PART II. OTHER INFORMATION

ITEM 4. SUBMISSION OF MATTERS TO A VOTE OF SECURITIES HOLDERS

        On April 24, 2002, the Registrant held its annual meeting of stockholders. Proxies for the meeting were solicited pursuant to Regulation 14A under the Securities Exchange Act of 1934. The following table sets forth the number of votes cast for, against, abstain and not voted with respect to City National Corporation 2002 Omnibus Plan.

For
  Against
  Abstain
  Not Voted
31,228,370   7,302,538   130,212   5,589,474


ITEM 6. EXHIBITS AND REPORTS ON FORM 8-K

    (a)
    Exhibits

No.
   
10.22.21   Employment agreement by and between Russell Goldsmith and the Registrant and City National Bank

99.2

 

Certification pursuant to 18 U.S.C. Section 1350, as adopted pursuant to section 906 of the Sarbanes-Oxley Act of 2002
    (b)
    Reports on Form 8-K

    On July 17, 2002, the Corporation filed a report on Form 8-K under item 5 regarding the financial results for the quarter ended June 30, 2002. Included in the report was a press release dated July 16, 2002.

29



SIGNATURES

        Pursuant to the requirements of the Securities Exchange Act of 1934, the Registrant has duly caused this report to be signed on its behalf by the undersigned thereunto duly authorized.

    CITY NATIONAL CORPORATION
(Registrant)

DATE: November 14, 2002

 

 

 

/s/  
FRANK P. PEKNY      
FRANK P. PEKNY
Executive Vice President and Chief Financial Officer/Treasurer (Authorized Officer and Principal Financial Officer)

30


CHIEF EXECUTIVE OFFICER CERTIFICATION

I, Russell Goldsmith certify that:

1.
I have reviewed this quarterly report on Form 10-Q of City National Corporation;

2.
Based on my knowledge, this quarterly report does not contain any untrue statement of a material fact or omit to state a material fact necessary to make the statements made, in light of the circumstances under which such statements were made, not misleading with respect to the period covered by this quarterly report.

3.
Based on my knowledge, the financial statements, and other financial information included in this quarterly report, fairly present in all material respects the financial condition, results of operations and cash flows of the registrant as of, and for, the periods presented in this quarterly report;

4.
The registrant's other certifying officers and I are responsible for establishing and maintaining disclosure controls and procedures (as defined in Exchange Act Rules 13a-14 and 15d-14) for the registrant and we have:

a.
designed such disclosure controls and procedures to ensure that material information relating to the registrant, including its consolidated subsidiaries, is made known to us by others within those entities, particularly during the period in which this quarterly report is being prepared;

b.
evaluated the effectiveness of the registrant's disclosure controls and procedures as of a date within 90 days prior to the filing date of this quarterly report (the "Evaluation Date"); and

c.
presented in this quarterly report our conclusions about the effectiveness of the disclosure controls and procedures based on our evaluation as of the Evaluation Date;

5.
The registrant's other certifying officers and I have disclosed, based on our most recent evaluation, to the registrant's auditors and the audit committee of registrant's board of directors (or persons performing the equivalent function):

a.
all significant deficiencies in the design or operation of internal controls which could adversely affect the registrant's ability to record, process, summarize and report financial data and have identified for the registrant's auditors any material weaknesses in internal controls; and

b.
any fraud, whether or not material, that involves management or other employees who have a significant role in the registrant's internal controls; and

6.
The registrant's other certifying officers and I have indicated in this quarterly report whether or not there were significant changes in internal controls or in other factors that could significantly affect internal controls subsequent to the date of our most recent evaluation, including any corrective actions with regard to significant deficiencies and material weaknesses.

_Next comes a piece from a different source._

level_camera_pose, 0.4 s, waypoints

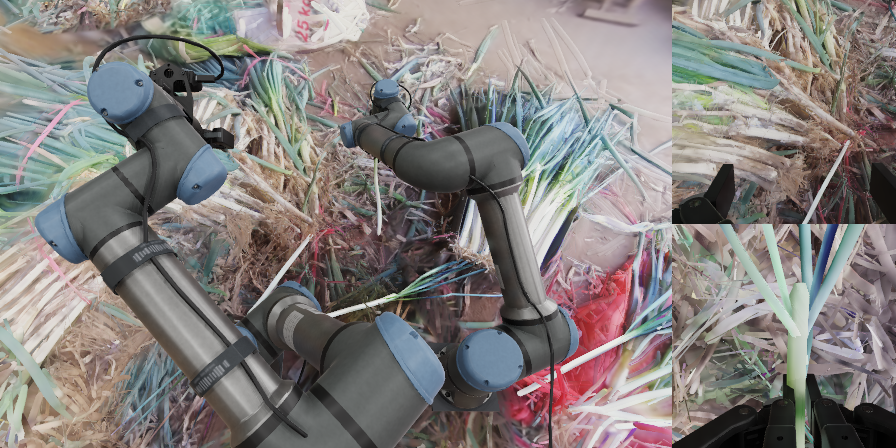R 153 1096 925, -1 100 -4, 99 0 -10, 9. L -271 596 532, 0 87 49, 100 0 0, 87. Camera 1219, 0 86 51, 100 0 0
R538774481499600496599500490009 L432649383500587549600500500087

DATE: November 14, 2002       /s/  RUSSELL GOLDSMITH      
RUSSELL GOLDSMITH
Chief Executive Officer

31


CHIEF FINANCIAL OFFICER CERTIFICATION

I, Frank P. Pekny certify that:

1.
I have reviewed this quarterly report on Form 10-Q of City National Corporation;

2.
Based on my knowledge, this quarterly report does not contain any untrue statement of a material fact or omit to state a material fact necessary to make the statements made, in light of the circumstances under which such statements were made, not misleading with respect to the period covered by this quarterly report.

3.
Based on my knowledge, the financial statements, and other financial information included in this quarterly report, fairly present in all material respects the financial condition, results of operations and cash flows of the registrant as of, and for, the periods presented in this quarterly report;

4.
The registrant's other certifying officers and I are responsible for establishing and maintaining disclosure controls and procedures (as defined in Exchange Act Rules 13a-14 and 15d-14) for the registrant and we have:

a.
designed such disclosure controls and procedures to ensure that material information relating to the registrant, including its consolidated subsidiaries, is made known to us by others within those entities, particularly during the period in which this quarterly report is being prepared;

b.
evaluated the effectiveness of the registrant's disclosure controls and procedures as of a date within 90 days prior to the filing date of this quarterly report (the "Evaluation Date"); and

c.
presented in this quarterly report our conclusions about the effectiveness of the disclosure controls and procedures based on our evaluation as of the Evaluation Date;

5.
The registrant's other certifying officers and I have disclosed, based on our most recent evaluation, to the registrant's auditors and the audit committee of registrant's board of directors (or persons performing the equivalent function):

a.
all significant deficiencies in the design or operation of internal controls which could adversely affect the registrant's ability to record, process, summarize and report financial data and have identified for the registrant's auditors any material weaknesses in internal controls; and

b.
any fraud, whether or not material, that involves management or other employees who have a significant role in the registrant's internal controls; and

6.
The registrant's other certifying officers and I have indicated in this quarterly report whether or not there were significant changes in internal controls or in other factors that could significantly affect internal controls subsequent to the date of our most recent evaluation, including any corrective actions with regard to significant deficiencies and material weaknesses.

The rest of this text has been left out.